We analysed the data of 20 patients in group 1, 21 patients in group 2, 20 patients in group 3 and 22 patients in group 4 (Figure 1). The general patient characteristics, length of wound and duration of surgery are shown in Table 1.

General patients’ and procedure characteristics

Group 1 (PCA) Group 2 (tramadol-metamizole) Group 3 (PCEA) Group 4 (PCA and lidocaine) p
Age (years) 59 65 60 59 0,394
Weight (kg) 76 75 79 76 0,833
Wound length (cm) 6,55 7,17 7,45 7,90 0,286
Duration of surgery (min) 139 133 117 112 0,024
Duration of hospitalization (days) 8 9 8 10 0,380
Day of first defecation 4 4 5 4 0,571

ANOVA test was used for comparison. p value of < 0.05 is statistically significant.

PCA = patient-controlled analgesia; PCEA = patient-controlled epidural analgesia

The duration of surgery was significantly shorter in the lidocaine group (p = 0.024). There was no statistically significant difference between the characteristics listed in Table 1 with regard to the gender or ASA status of the patients. In each group, patients were equally distributed in terms of gender.
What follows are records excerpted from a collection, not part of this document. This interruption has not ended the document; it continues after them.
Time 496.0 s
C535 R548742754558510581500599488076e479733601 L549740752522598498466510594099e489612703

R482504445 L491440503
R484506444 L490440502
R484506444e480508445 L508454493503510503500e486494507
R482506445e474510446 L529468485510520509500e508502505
In group 1, there were 19 colon resections and 1 rectal resection. In group 2, there were 8 rectal resections and 12 colon resections. In group 3, there were 2 rectal resections and 18 colon resections, while in group 4, there were 3 rectal resections and 19 colon resections. All surgeries were laparoscopic. Patients in our study did not undergo additional anorectal excision during rectal surgeries. The duration of rectal surgeries and the length of postoperative wounds were comparable to bowel resections; therefore, we treated all surgeries as a group of laparoscopic colorectal resections.

There was no statistically significant difference in VAS scores between the groups. The VAS scores were low (below 3).

Figures 24 and Table 2 show the comparison of piritramide consumption on three consecutive postoperative days.

FIGURE 2.

Piritramide consumption on day of surgery (day 0).

FIGURE 3.

Piritramide consumption on first postoperative day (day 1).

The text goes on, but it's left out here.